HOLLYWOOD ENIGMA: Dana andrewsBy Carl Rollyson. (University Press of Mississippi, 352 pages, $35.)

Fans of film noir know actor Dana Andrews for his role in "Laura," the 1944 classic where he played hard-boiled detective Mark MacPherson. Later, Andrews starred in another 1940s classic, "The Best Years of Our Lives," playing a returning veteran haunted by wartime traumas. Andrews became a star for his brooding, handsome looks with dark secrets behind his All-American facade. In his new biography, "Hollywood Enigma," Carl Rollyson rightly compares Andrews to the enigmatic Don Draper from HBO's hit TV series "Mad Men."

Rollyson gained access to a trove of personal and family archives to tell the story. Born in Mississippi as the son of an evangelical minister, Andrews wanted to be famous but never liked the pretensions and shark-like business practices of Hollywood. Rollyson relates how Andrews ran afoul of producer Sam Goldwyn by breaking his contract, leading an incensed Goldwyn to warn him, "I'm through with you, and when I'm through with you, you're through!"

Andrews fought alcoholism for much of his career, getting himself into hot water with directors Otto Preminger, William Wyler and Elia Kazan. Kazan, who disliked Andrews' style, once played a trick on him, making wholesale changes to the script on the final day. Rollyson explains how Andrews took the new script back to his trailer, memorized his lines, and then delivered a stunning performance.

The Dana Andrews whom Rollyson presents is a hard-working, down-to-earth common man. Although Andrews wasn't a volcanic performer, his restrained acting style would help define American film noir.

CHUCK LEDDY, FREELANCE WRITER

ALL WE KNOW: THREE LIVES

By Lisa Cohen (Farrah, Straus and Giroux, 448 pages, $30)

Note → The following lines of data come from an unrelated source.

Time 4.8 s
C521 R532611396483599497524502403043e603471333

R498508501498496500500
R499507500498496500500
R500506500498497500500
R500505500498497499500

They were once well-known, or even famous. Today Esther Murphy, Mercedes de Acosta and Madge Garland are ... who? These women cut a swath through literary, style and sexual circles in the 1920s and '30s before sinking into obscurity. Author Lisa Cohen resurrects them in a trio of telling and fairly compelling mini-biographies. Murphy was a confidante of F. Scott Fitzgerald and a writer in her own right. But the biography she talked about endlessly never got written. De Acosta was a writer of plays and poetry, but more famously a collector of celebrities, most notably and painfully Greta Garbo. Garland fled her strict Victorian family and found herself the fashion editor of British Vogue. Along the way they took lovers, married and divorced men, and represented the Roaring Twenties in all of its storied excess. Cohen's research makes for a deep and sometimes dense read, but this work succeeds in bringing these women the attention they deserve.